Os “homens” chegam e dão tiros pra tudo quanto é lado, não respeitam ninguém...
–
Ué... então sai de lá, cara! Infelizmente quem tá lá no meio corre esse risco.
O remédio é amargo, mas é para curar essa doença.
– Não
acredito que estou ouvindo isso. Só porque você conseguiu um emprego razoável e
mora no Méier, não quer dizer que agora virou branco e rico.

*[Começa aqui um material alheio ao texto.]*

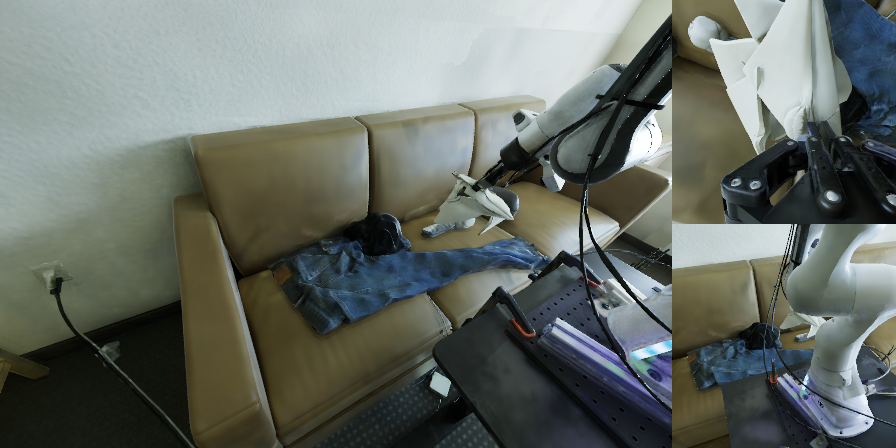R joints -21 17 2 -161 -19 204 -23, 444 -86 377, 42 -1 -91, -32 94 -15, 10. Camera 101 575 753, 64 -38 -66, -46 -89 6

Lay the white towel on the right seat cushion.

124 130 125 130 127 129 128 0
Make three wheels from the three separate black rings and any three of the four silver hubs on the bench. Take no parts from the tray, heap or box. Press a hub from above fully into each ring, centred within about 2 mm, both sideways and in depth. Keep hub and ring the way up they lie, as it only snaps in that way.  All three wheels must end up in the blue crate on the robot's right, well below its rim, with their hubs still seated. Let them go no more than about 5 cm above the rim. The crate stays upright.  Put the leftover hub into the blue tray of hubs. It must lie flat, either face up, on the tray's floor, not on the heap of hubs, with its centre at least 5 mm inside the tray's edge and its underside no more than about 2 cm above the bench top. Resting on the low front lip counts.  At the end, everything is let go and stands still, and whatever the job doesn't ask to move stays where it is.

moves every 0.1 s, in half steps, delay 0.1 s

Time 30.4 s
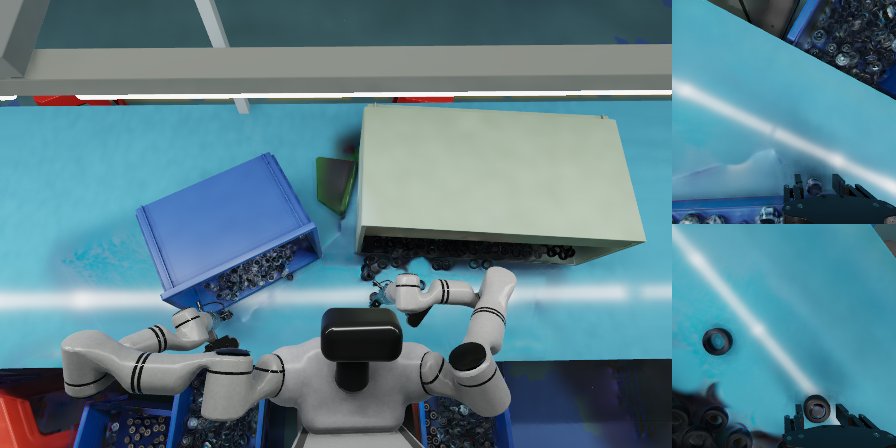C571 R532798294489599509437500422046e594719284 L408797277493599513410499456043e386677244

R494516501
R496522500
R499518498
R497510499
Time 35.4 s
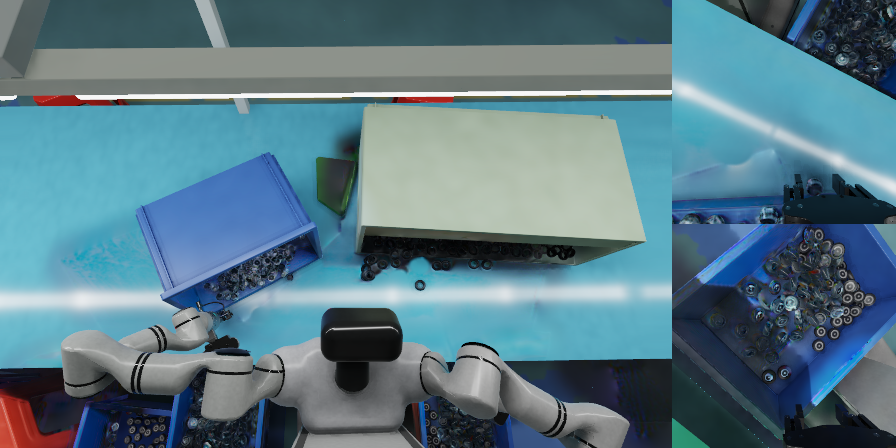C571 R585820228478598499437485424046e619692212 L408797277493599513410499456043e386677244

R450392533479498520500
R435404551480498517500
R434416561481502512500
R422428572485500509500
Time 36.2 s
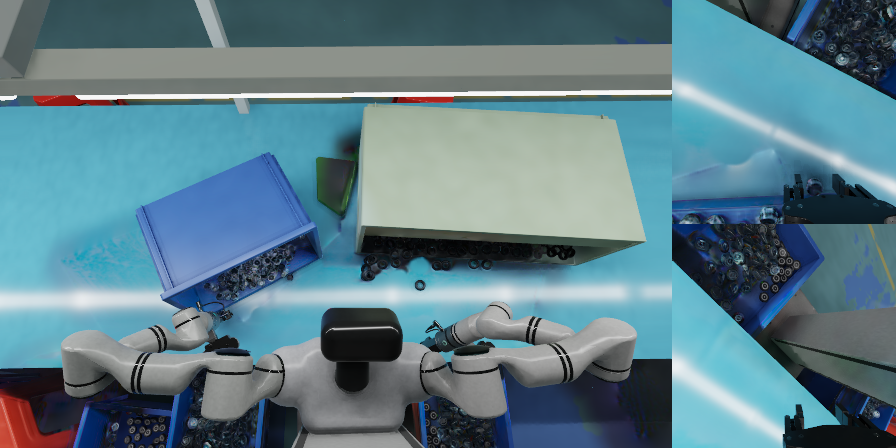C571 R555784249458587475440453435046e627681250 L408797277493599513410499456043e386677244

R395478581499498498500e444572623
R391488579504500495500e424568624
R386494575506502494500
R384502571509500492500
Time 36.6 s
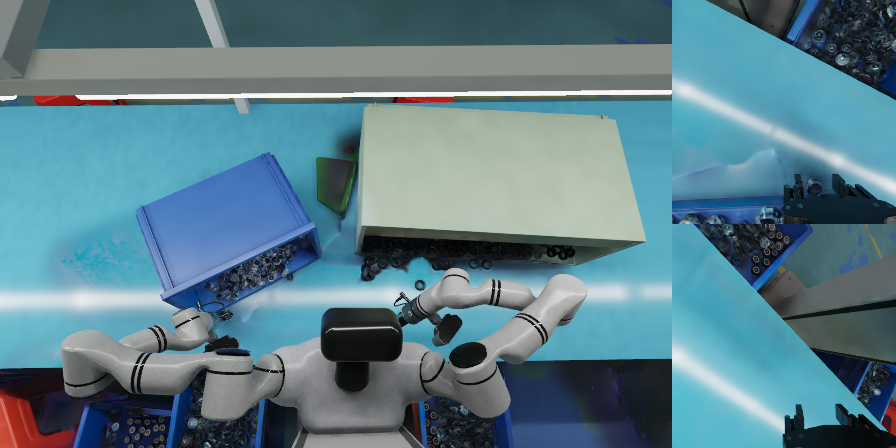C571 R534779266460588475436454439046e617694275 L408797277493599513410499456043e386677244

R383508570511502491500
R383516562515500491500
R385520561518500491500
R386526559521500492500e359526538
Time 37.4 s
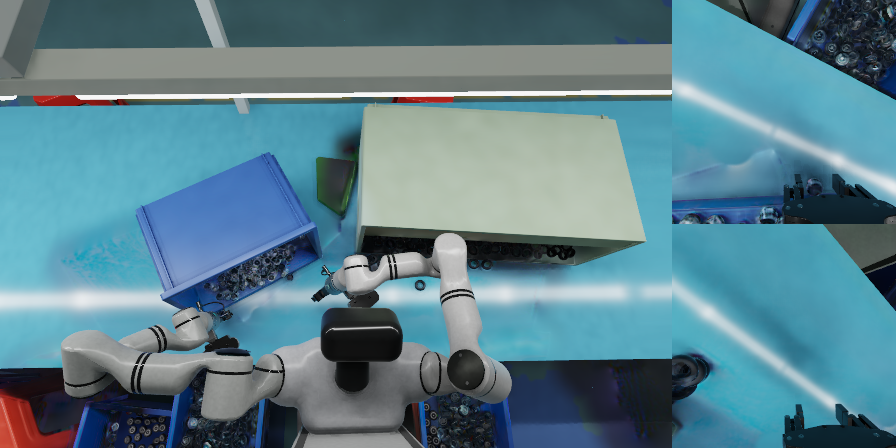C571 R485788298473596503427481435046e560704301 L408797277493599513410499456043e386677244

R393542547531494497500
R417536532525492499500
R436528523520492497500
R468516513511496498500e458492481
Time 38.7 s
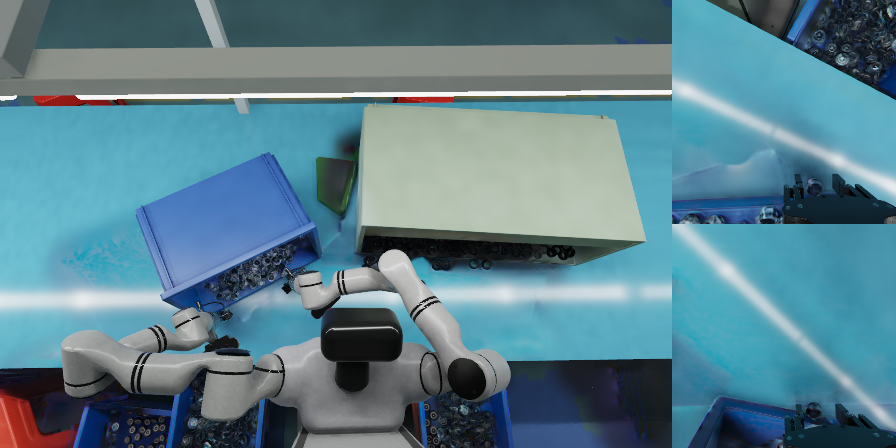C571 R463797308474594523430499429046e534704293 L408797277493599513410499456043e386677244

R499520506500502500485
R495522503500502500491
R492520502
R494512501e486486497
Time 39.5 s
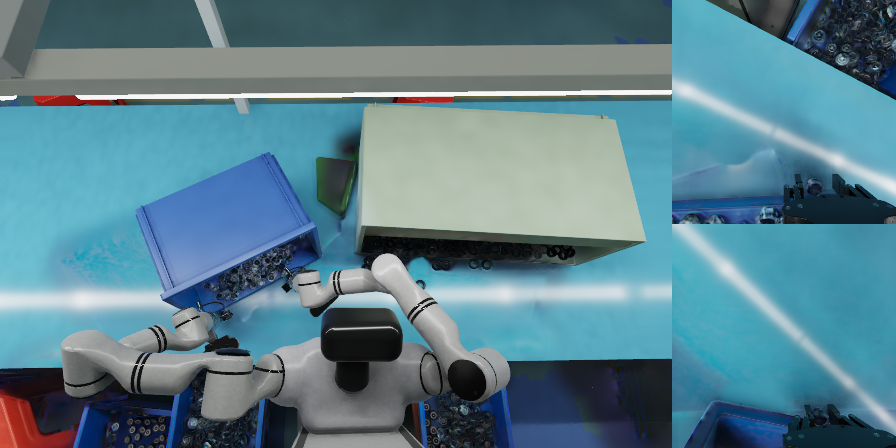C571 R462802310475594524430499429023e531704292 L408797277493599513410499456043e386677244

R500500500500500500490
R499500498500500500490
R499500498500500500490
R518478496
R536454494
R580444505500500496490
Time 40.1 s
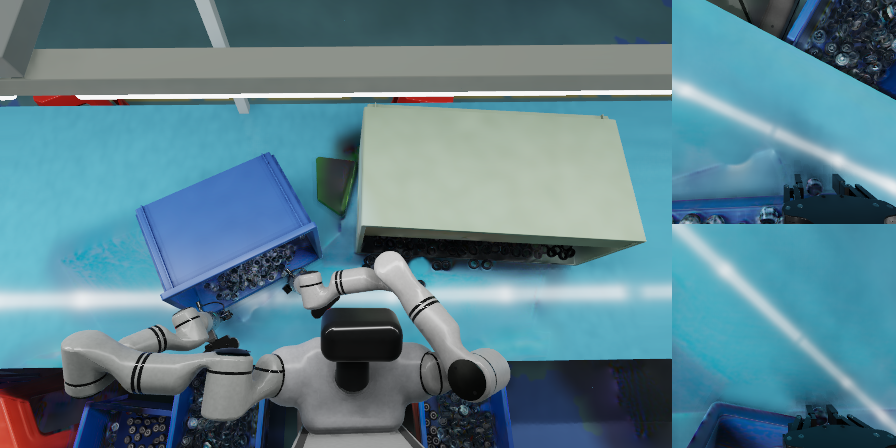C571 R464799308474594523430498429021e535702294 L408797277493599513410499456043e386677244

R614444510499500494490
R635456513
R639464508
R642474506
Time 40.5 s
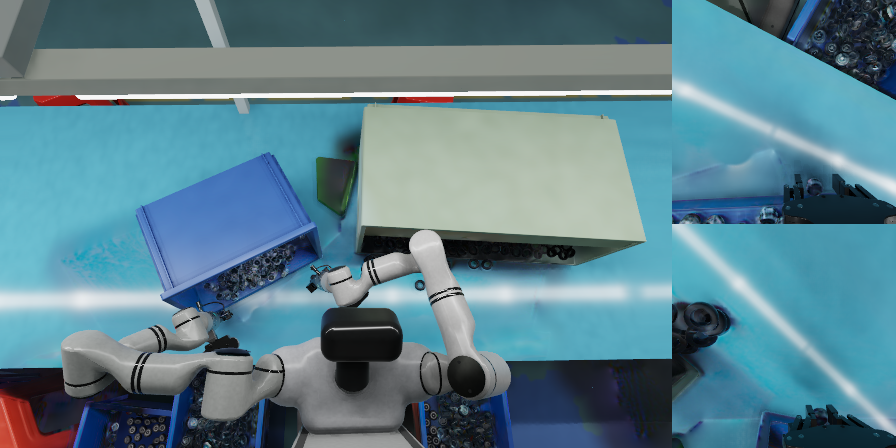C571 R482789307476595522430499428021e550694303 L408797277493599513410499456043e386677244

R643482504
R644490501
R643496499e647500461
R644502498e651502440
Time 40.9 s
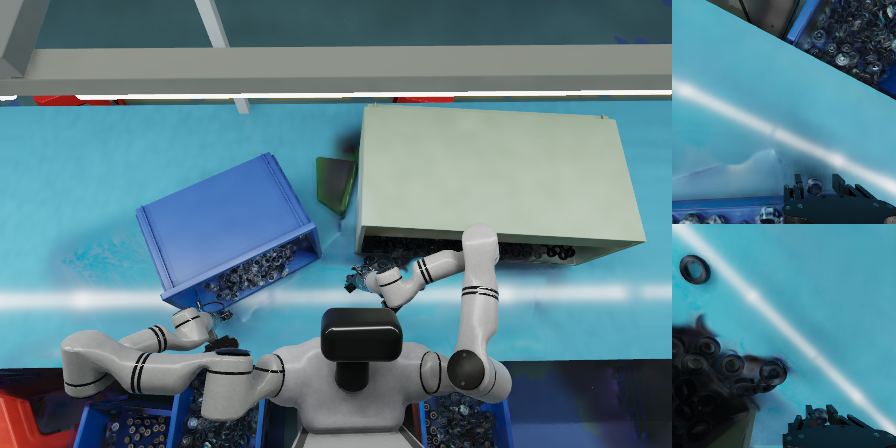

Eles ainda te veem
como mão de oba a ser explorada, só isso.
–
Otacílio, entenda uma coisa: esse negócio de preconceito não leva ninguém a
nada. A maioria dos pretos fica em casa de braços cruzados, enchendo a cara de
cachaça com o dinheiro do bolsa-família.
–
Você é contra o bolsa-família, Janildo? E o auxílio moradia dos juízes, você é
contra também?
– Ah,
meu Deus, essa não!? Otacílio, os caras estudaram, ralaram pra cassete... Alguma
recompensa eles têm que ter. Eles são juízes, cara!
– Isso
é ridículo! Você é uma mula mesmo! Pobre de direita, bitolado pela mídia... parei
com você!
Otacílio
virou-se e foi ao balcão para pagar a despesa.
– Eu
tô achando é que você tem é inveja de mim...
Ao
ouvir esta frase, Otacílio ficou como que hipnotizado por alguns segundos. Em
seguida, disse que precisava ir embora, e se despediu do amigo.
Otacílio
saiu indignado, com o coração apertado, mas certo de que Janildo não era nem de
longe aquele amigo de infância. Foi andando e murmurando pra si mesmo:
– Estou
decepcionado. O cara é negro, viveu uma infância sofrendo discriminação em todo
canto, passou necessidade... só porque tem a pele um pouco mais clara e conseguiu
um trabalho um pouco melhor do que a maioria, acha que é branco e rico.
Janildo
pegou a mochila que estava sobre o balcão, e também saiu chateado. Não se
achava preconceituoso, mas pensava que se a polícia matou a pessoa, alguma
coisa ela fez. Então saiu murmurando:
– Os
moleques roubam, matam, estupram... depois, quando o bicho pega, eles dizem: “Não
põe a mão em mim, eu sou de menor...”, aí é foda!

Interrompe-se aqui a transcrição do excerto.